囚车里,卷发左衽的犯人,不是阿禄奇又是谁?

偷偷围观的众人一片哗然,七嘴八舌地议论起来,自以为声音很小,连起来嗡嗡嗡嗡的,宛如蜂吟蝉鸣。

“这就是打得朝廷迁都的胡人头子?也没长三头六臂嘛。”

“不是说戎羌很厉害,几个月就占领了整个北方吗?怎么这么容易就被公主生擒了?”

“你没听绀州来的商人说吗?镇国公主殿下,那是紫微……”

“你不要命了!天子脚下,这也敢混说!还不打嘴!”

“就是,从来没听说过天上的帝君转世成女人的。古往今来,哪有这样的事?”

“以前也没有哪个公主打仗这么厉害,还把胡人首领都给抓到金陵来了,老朽活了大半辈子,也是头一回见,稀奇……真稀奇……”

王宏的脸已经憋成了猪肝色,要是跟崔校长似的有什么心血管疾病,估计马上晕倒给她看。

可惜他没有。

“公主怎可把戎羌大王子就这样押解过来?招摇过市,奇耻大辱。公主可曾想过,你这样逞一时意气,会给朝廷带来怎样的恶果?”王宏苦口婆心道。

“什么后果?”鹿鸣歪头。

“自然是阻碍朝廷议和,危害大周和草原的友谊和安定。”王宏顺口道,一看就知道这话常说。
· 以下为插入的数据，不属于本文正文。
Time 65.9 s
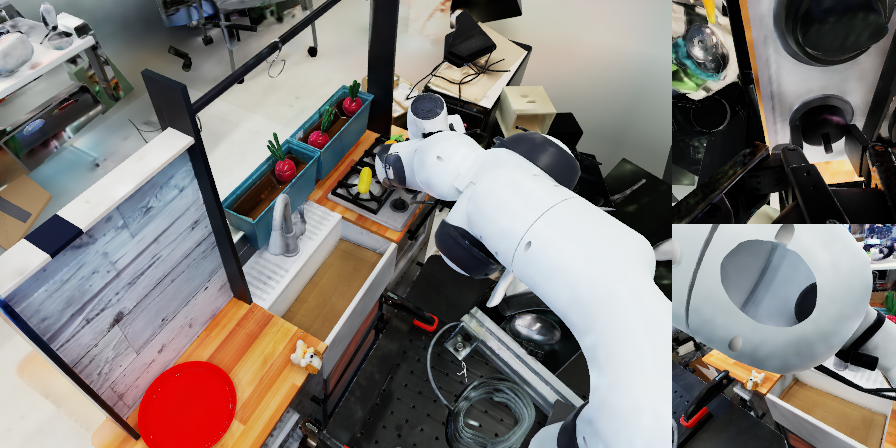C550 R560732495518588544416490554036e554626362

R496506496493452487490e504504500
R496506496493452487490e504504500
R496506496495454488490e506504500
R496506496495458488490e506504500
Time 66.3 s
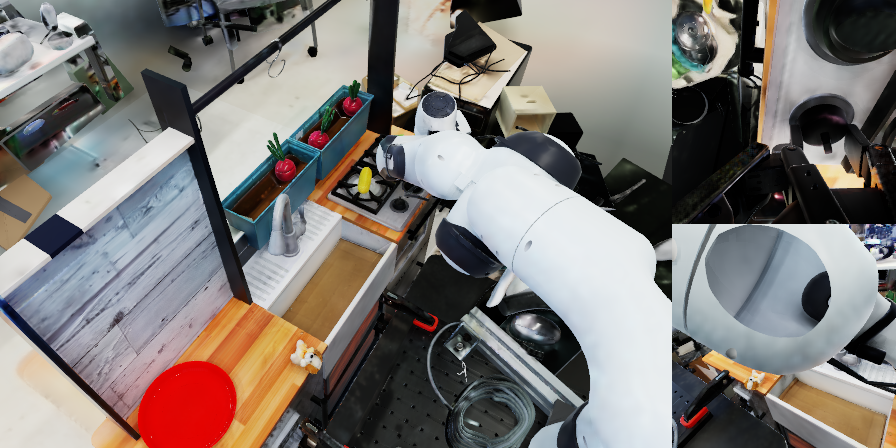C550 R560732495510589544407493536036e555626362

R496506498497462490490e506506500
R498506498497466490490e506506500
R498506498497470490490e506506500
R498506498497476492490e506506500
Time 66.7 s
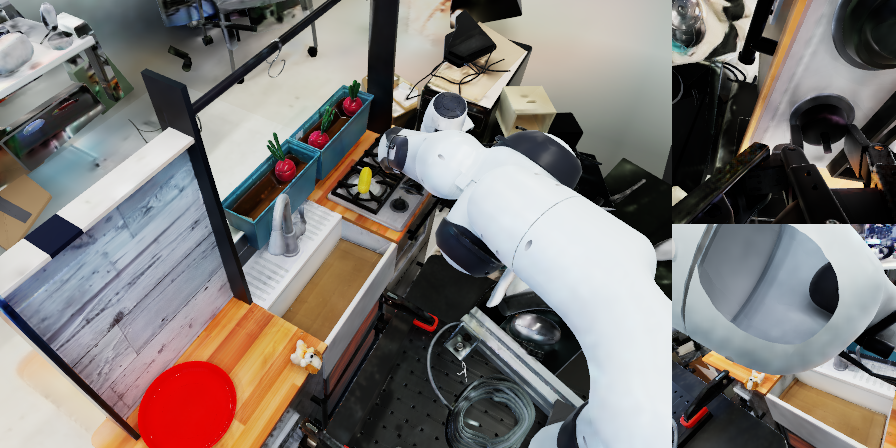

“国舅的意思是我不该打赢戎羌,也不该把阿禄奇关起来?”鹿鸣无辜眨眼,“我却不知道自己如此不识大体。还好遇到了国舅指点。

“我这就随国舅去圣上驾前请罪,跟他说对不起,我不知道我们大周尽想着议和,不愿意打仗。这场仗我不该赢的,应该把长江也决了,再淹一次江南,让戎羌的骑兵在泽国淹死吧。您觉得怎样?”